La desarticulación de América nuestra: 1er instrumento, crear desconfianza entre nosotros
La política exterior de Estados Unidos, en su relación con los países de la América Nuestra, el Hemisferio Occidental y centros estratégicos como Venezuela, no se limita únicamente al uso de la presión económica o la fuerza militar. Existe también una dimensión más sutil y constante, una guerra psicológica destinada a fragmentar la unidad regional, impedir la consolidación de criterios comunes entre nuestros países y dirigirlos hacia donde ellos quieren. Manipulación, directa, sutil o grosera.
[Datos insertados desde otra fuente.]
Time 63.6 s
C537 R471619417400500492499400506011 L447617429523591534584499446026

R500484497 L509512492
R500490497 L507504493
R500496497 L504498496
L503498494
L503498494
Esto dificulta la posibilidad de unificar voces y voluntades en todos los ámbitos, y el desarrollo de políticas de cooperación económica e industrialización, elementos básicos para alcanzar autonomía. Petro y Delcy, Venezuela Colombia deben dar ejemplo.
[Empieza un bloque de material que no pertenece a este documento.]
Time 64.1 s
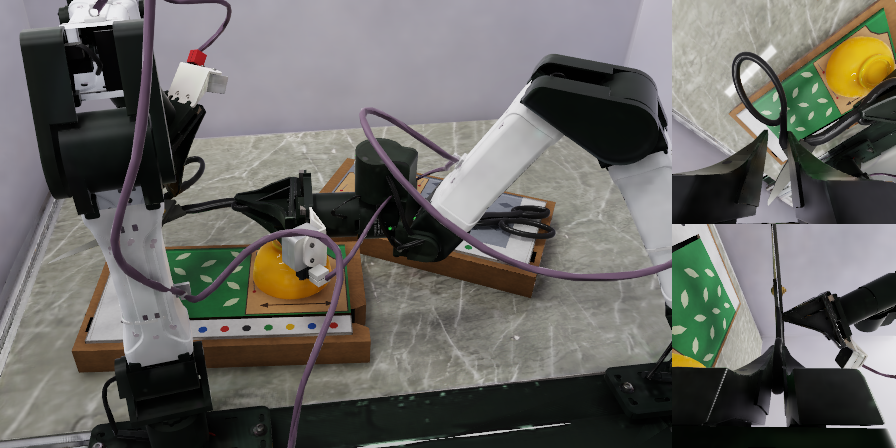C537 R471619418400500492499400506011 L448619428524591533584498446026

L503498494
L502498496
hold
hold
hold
Así que, podemos identificar un sistema de políticas que nos aplican como herramientas divisionistas, frenando cualquier intento de autonomía. Entre ellas destacan esa creación de desconfianza, estratégica, junto con la competencia falsa y el desprestigio de la imagen nacional, sus instituciones y los líderes políticos que nos representan.
Aquí nos enfocaremos en la primera, la desconfianza estratégica, una práctica histórica de dominación que se refleja incluso en las conductas de algunos políticos al momento de reunirse con representantes regionales. A menudo, esta actitud es interpretada erróneamente como una muestra de buena diplomacia, cuando en realidad está dirigida por influencias externas y generan........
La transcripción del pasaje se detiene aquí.